House Bill 1556 would put programs on hold that would require 43% of 2027 model year vehicles sold to be electric.
That percentage would gradually increase to 100% by 2035, and the clean-truck program would ultimately reach 75%.
The legislation would lift penalties for missed goals until 2029, but keep sales percentages the same.
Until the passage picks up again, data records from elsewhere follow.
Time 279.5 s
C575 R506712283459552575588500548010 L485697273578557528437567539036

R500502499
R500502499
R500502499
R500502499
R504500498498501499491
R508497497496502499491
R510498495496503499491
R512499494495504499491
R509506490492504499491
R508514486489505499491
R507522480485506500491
Ryan Gallentine, managing director of Advanced Energy United, said the legislation is a test for Maryland lawmakers as President Donald Trump seeks to roll back vehicle standards.
"This bill hands a free talking point to the Trump administration," said Gallentine, "who will point to leaders in blue state Maryland, who pass this bill as backtracking on EVs - and is more evidence that blue-state leadership is feckless on this."
The sponsor of the bill has previously said a lack of charging infrastructure and the end of federal EV tax credits are reasons to put the programs on pause.
Clean-vehicle standards similar to the Maryland bill have been passed in more than a dozen other states.
Trisha Dello Iocano, head of policy with CALSTART -- a clean-transportation technology group -- said the legislation would negatively impact the health of Marylanders.
"They protect Marylanders from toxic airborne chemicals," said Iocano, "vehicle exhausts that are known to cause cancer, harm lung health and impact the cognitive development of young children. "
Clean-vehicle industry leaders have voiced concern that the legislation would bring uncertainty into the electric-vehicle market.